Confieso que yo era uno de los millones de admiradores en todo el mundo que veía en la elección de Barack Obama con un hálito de esperanza a la que había sido una turbia y repetitiva presidencia de George W. Bush. Había hasta comprado el libro escrito por él La audacia de la Esperanza, porque tenía estampada su firma y en el eslogan pegajoso “sí podemos” se reflejaba un anhelo que me recordaba los cortos años del presidente John F. Kennedy. Cuando Obama tomó posesión, el 20 de enero de 2009, Estados Unidos no se encontraba en una buena situación. Todavía estaba sumida en una guerra de atrición en Irak y sufría las consecuencias de la crisis hipotecaria, para algunos, la peor recesión si recordamos la del 29. Cuarenta y nueve millones de norteamericanos no poseían seguros de salud, de ninguna índole, y muchos vivían debajo de la línea de la pobreza. Cambiar esta situación no fue fácil. En su primer periodo, el desempleo se mantuvo en una tasa del 7.8%. Pero con la renovada confianza los números empezaron a cambiar. La confianza del consumidor empezó a escalar. Lo mismo sucedió con la producción. Introdujo el Obamacare, lo que le permitió a millones de norteamericanos contar con un seguro de salud por primera vez. Siendo fiel a su promesa, retiró a la mayoría de las tropas de Irak y Afganistán. En su primer periodo el índice Dow Jones de la Bolsa de Valores de Wall Street subió a $13 mil 534.89. Y para culminar, logró vengar el ataque terrorista de septiembre 11 de 2001, matando a Osama Bin Laden.

Todos estos acontecimientos le aseguraron la reelección para un segundo periodo. Pero como casi siempre, todos los actos humanos traen consecuencias. La deuda nacional se disparó a 20 trillones de dólares. La aplicación del Obamacare se volvió más complicada. En una franca entrevista con la revista The Atlantic, reconoció que a Washington no se le podía cambiar desde adentro, solo desde afuera. Sin embargo, domésticamente siguieron sus logros. Hizo bajar la tasa de desempleo a menos del 5%. Aprobó una nueva comunidad económica en el Trans Pacific Partnership. También reanudó las relaciones diplomáticas con Cuba. Ahora, a días de dejar la presidencia, el Quinnipiac registra su índice de aprobación en un 55%, uno de los más altos de reciente memoria. Sin embargo, es en la política exterior y no la doméstica en la que, considero, están sus fallas.

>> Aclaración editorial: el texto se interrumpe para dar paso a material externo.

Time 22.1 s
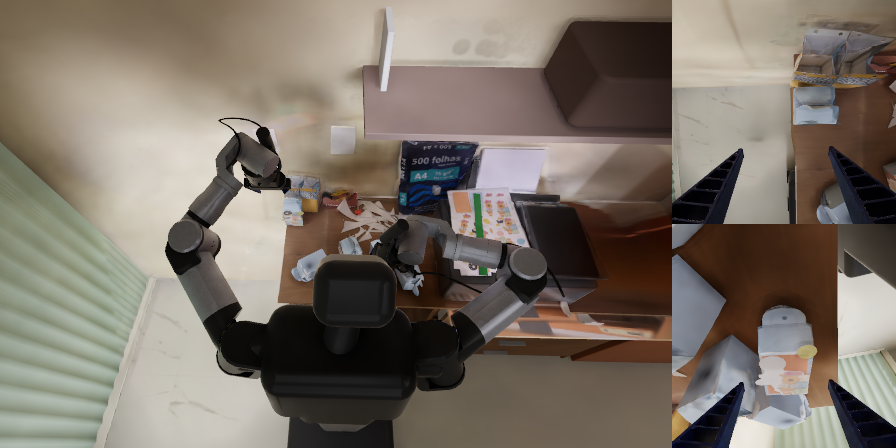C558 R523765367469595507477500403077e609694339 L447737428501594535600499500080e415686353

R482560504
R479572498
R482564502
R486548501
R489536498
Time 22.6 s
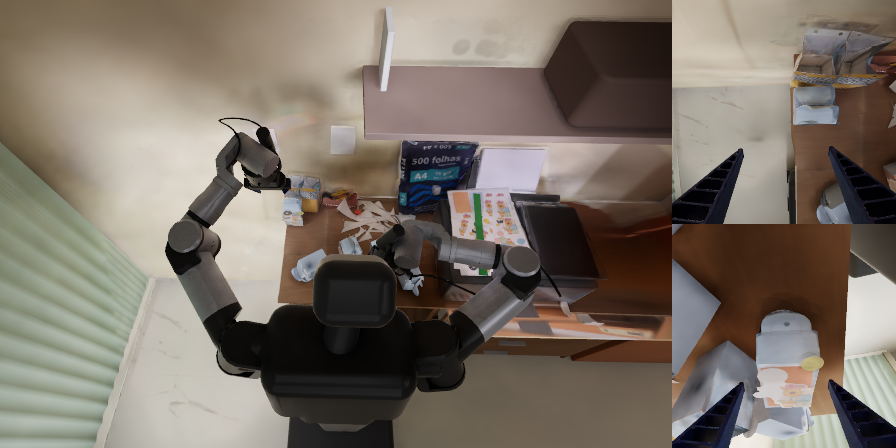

Estados Unidos es la superpotencia del mundo libre, y cuando esta potencia se amilana y retrae, todos sufrimos. Por ejemplo Siria. Obama predijo que la utilización de armas químicas constituiría la línea roja en que Estados Unidos intervendría más decisivamente. La línea no solo se volvió roja, sino morada… y Obama vacilo dejándole el campo a la Rusia de Putin. Intervino en Libia para dejarle el camino a ISIS o la nación islámica. Retiró demasiado rápido las tropas de Irak, creando un vacío que también fue llenado por ISIS. Aceptó un arreglo nuclear con Irán, solo prolongando por 10 años la obtención de armamento nuclear por este último. China, que considero se va a convertir en la verdadera nueva superpotencia del siglo XXI, dejó que militarizara el Pacífico Sur.

Es con el dragón chino y no al oso ruso donde la verdadera competencia estratégica se va a dar. Volviendo a Rusia, permitió que esta se anexara Crimea y parte de Ucrania Oriental. Asimilando todo esto, ¿Cómo es que Rusia no le va a perder el respeto a Estados Unidos hackeando cibernéticamente sus computadoras en el último torneo electoral? Quiera o no, Estados Unidos es una superpotencia global y el espacio que deje, va a ser tarde o temprano llenado alegremente por potencias rivales.

Entonces, cómo catalogar la presidencia de Barack Obama. Esto me trae a la mente una anécdota sobre Zhou en Lai. Al preguntarle un historiador que cuál era su opinión sobre la Revolución Francesa, este le contestó que todavía era muy temprano para emitir un juicio.